The big Wall Street firms solved the problem by taking the risk themselves. The hundreds of billions of dollars in subprime losses suffered by Merrill Lynch, Morgan Stanley, Lehman Brothers, Bear Stearns, and the others were hundreds of billions in losses that might otherwise have been suffered by A.I.G. F.P. Unwilling to take the risk of subprime-mortgage bonds in 2004 and 2005, the Wall Street firms swallowed the risk in 2006 and 2007. Lending standards had fallen, property values had risen, and the more recent loans were thus far riskier than the earlier ones, but still they gobbled them up—for if they didn’t, the machine would have ceased to function. The people inside the big Wall Street firms who ran the machine had made so much money for their firms that they were now, in effect, in charge. And they had no interest in anything but keeping it running. A.I.G. F.P. wasn’t an aberration; what happened at A.I.G. F.P. could have happened anywhere on Wall Street … and did.

[...] In the summer of 2007, the value of everything fell, but subprime fell fastest of all. The subsequent race by big Wall Street banks to obtain billions in collateral from A.I.G. was an upmarket version of a run on the bank. Goldman Sachs was the first to the door, with shockingly low prices for subprime-mortgage bonds—prices that Cassano wanted to dispute in court, but was prevented by A.I.G. from doing so when he was fired. A.I.G. couldn’t afford to pay Goldman off in March 2008, but that was O.K. The U.S. Treasury, led by the former head of Goldman Sachs, Hank Paulson, agreed to make good on A.I.G.’s gambling debts. One hundred cents on the dollar.

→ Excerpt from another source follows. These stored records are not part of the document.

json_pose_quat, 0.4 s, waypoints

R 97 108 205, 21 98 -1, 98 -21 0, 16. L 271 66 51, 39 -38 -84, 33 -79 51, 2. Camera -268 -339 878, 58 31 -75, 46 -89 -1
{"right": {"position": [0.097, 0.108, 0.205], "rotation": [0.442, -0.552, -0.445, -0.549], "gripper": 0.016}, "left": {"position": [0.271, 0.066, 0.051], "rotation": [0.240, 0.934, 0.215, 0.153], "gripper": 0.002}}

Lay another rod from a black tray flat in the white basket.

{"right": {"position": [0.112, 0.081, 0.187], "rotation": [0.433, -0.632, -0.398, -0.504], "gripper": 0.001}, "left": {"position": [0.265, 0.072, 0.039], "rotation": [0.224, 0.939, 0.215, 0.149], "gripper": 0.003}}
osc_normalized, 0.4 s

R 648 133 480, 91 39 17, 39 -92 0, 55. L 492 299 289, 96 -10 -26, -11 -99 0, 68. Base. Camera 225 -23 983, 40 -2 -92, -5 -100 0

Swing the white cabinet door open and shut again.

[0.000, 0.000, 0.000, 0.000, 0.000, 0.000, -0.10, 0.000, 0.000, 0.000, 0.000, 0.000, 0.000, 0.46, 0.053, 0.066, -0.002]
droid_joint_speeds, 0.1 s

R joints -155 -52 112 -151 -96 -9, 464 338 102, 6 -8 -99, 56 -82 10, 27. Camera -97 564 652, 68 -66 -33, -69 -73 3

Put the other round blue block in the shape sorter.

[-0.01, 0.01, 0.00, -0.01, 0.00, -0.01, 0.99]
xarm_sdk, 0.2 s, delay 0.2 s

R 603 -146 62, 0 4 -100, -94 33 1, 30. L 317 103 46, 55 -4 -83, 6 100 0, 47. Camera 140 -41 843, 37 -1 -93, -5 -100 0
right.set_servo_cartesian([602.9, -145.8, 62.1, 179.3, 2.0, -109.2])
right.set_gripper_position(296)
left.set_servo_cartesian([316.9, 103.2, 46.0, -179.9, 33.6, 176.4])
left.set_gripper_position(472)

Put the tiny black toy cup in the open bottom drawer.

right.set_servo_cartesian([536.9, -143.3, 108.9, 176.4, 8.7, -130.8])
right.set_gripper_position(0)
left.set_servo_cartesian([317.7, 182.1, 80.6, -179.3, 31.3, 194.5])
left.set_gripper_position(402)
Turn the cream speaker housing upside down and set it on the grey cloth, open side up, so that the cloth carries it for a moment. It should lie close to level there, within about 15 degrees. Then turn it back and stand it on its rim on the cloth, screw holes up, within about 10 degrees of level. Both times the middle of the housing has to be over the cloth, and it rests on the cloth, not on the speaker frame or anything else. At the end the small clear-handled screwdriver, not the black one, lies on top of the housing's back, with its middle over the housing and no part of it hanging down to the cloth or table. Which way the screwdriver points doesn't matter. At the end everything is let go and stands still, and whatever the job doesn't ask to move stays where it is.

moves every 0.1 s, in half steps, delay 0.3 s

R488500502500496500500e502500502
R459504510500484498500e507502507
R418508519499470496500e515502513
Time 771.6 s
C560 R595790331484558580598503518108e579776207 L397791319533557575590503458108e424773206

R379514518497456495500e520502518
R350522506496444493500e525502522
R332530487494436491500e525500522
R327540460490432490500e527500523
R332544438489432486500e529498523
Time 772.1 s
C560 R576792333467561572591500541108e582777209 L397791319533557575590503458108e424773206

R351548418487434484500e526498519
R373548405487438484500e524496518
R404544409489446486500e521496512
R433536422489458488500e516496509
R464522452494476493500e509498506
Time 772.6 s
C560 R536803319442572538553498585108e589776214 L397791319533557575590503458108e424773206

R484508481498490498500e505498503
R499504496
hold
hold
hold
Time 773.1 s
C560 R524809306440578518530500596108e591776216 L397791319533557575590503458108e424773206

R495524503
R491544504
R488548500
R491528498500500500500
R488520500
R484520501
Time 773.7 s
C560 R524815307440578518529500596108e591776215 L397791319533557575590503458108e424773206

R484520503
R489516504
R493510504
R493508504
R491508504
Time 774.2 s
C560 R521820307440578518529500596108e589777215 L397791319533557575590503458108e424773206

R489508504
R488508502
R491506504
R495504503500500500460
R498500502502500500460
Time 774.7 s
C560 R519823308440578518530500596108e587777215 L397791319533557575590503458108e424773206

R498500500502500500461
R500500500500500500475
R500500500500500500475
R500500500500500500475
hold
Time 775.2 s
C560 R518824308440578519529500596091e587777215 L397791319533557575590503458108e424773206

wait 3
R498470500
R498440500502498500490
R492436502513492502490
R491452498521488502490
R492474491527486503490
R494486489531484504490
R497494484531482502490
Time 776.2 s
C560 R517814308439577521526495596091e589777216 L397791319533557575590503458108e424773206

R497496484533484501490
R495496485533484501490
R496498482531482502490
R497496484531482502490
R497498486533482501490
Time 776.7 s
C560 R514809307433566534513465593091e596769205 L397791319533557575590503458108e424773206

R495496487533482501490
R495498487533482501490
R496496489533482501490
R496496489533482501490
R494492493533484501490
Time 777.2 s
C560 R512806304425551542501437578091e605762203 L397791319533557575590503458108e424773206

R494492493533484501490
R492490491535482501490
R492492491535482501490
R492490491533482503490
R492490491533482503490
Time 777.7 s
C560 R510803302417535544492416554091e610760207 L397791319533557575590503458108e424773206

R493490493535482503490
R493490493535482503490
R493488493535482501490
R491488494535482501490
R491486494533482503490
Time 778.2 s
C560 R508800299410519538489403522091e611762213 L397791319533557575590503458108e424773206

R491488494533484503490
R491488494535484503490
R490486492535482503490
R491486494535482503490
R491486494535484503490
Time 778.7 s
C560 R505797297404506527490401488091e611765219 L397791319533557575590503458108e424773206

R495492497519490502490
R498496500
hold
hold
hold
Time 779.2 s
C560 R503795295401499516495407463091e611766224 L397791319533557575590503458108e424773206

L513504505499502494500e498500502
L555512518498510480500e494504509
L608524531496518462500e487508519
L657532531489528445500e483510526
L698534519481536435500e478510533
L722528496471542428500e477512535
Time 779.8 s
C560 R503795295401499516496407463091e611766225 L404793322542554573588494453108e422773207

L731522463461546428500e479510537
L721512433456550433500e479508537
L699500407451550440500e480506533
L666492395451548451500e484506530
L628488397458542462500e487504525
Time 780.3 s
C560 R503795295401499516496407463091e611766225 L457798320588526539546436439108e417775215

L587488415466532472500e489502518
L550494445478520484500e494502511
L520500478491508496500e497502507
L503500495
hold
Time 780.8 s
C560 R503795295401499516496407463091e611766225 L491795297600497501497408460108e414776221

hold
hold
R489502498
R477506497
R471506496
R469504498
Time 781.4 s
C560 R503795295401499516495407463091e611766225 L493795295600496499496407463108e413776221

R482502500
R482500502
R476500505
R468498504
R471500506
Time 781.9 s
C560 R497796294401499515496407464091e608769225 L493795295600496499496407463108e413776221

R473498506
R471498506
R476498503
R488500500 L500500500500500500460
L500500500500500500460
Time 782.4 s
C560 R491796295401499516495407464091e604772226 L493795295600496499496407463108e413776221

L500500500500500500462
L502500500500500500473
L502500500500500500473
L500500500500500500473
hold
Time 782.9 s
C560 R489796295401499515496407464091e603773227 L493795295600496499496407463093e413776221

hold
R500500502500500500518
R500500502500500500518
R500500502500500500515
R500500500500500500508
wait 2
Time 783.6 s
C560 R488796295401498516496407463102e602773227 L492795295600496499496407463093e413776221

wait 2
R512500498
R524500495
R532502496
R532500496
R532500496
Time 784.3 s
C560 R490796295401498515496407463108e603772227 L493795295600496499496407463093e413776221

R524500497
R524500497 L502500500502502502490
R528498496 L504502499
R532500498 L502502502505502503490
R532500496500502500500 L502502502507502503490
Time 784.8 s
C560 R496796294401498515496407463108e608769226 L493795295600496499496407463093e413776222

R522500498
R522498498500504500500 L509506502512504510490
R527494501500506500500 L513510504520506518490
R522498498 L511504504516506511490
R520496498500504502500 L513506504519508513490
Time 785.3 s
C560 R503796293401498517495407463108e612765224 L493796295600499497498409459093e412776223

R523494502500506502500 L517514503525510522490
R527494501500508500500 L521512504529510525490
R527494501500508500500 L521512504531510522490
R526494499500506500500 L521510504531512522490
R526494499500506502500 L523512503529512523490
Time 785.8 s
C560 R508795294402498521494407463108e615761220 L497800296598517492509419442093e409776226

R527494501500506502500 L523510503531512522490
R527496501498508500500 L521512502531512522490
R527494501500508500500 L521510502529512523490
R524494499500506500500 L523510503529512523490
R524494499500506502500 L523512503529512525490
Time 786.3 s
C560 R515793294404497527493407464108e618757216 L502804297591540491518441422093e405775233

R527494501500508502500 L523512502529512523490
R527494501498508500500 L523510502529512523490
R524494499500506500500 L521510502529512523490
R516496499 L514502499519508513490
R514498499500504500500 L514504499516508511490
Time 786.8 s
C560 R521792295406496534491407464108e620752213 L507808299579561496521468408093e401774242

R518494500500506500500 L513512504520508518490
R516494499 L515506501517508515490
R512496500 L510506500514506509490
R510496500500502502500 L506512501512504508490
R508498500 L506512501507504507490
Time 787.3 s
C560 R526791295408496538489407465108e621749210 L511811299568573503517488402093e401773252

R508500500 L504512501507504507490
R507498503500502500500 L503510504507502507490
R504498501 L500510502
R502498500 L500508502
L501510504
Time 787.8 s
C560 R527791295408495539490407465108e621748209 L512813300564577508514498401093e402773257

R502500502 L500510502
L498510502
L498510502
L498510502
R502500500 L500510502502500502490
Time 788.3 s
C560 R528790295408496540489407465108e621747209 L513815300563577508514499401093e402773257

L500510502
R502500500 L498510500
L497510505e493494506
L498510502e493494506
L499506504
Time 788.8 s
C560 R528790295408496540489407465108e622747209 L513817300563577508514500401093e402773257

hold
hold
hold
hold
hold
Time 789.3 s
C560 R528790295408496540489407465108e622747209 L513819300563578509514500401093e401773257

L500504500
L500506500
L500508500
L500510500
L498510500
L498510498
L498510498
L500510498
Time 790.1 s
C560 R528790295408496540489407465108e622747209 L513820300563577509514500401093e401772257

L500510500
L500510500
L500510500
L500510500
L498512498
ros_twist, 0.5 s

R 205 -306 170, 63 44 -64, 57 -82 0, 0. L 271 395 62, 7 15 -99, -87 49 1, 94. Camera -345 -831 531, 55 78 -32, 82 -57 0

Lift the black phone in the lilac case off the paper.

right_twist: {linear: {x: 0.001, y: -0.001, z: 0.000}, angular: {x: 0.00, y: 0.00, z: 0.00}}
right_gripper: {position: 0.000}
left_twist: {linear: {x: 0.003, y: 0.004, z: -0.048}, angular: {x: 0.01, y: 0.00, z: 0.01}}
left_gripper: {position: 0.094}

La sfârşit, ca de obicei, rămân întrebările la care viitori istorici se vor chinui să găsească răspunsuri.

"It would be nice if Joe Cassano came out of hiding and tried to explain what he did and why, but there is little chance of that. [...] And yet the A.I.G. F.P. traders left behind, much as they despise him personally, refuse to believe Cassano was engaged in any kind of fraud. The problem is that they knew him. And they believe that his crime was not mere legal fraudulence but the deeper kind: a need for subservience in others and an unwillingness to acknowledge his own weaknesses. “When he said that he could not envision losses, that we wouldn’t lose a dime, I am positive that he believed that,” says one of the traders. The problem with Joe Cassano wasn’t that he knew he was wrong. It was that it was too important to him that he be right. More than anything, Joe Cassano wanted to be one of Wall Street’s big shots. He wound up being its perfect customer."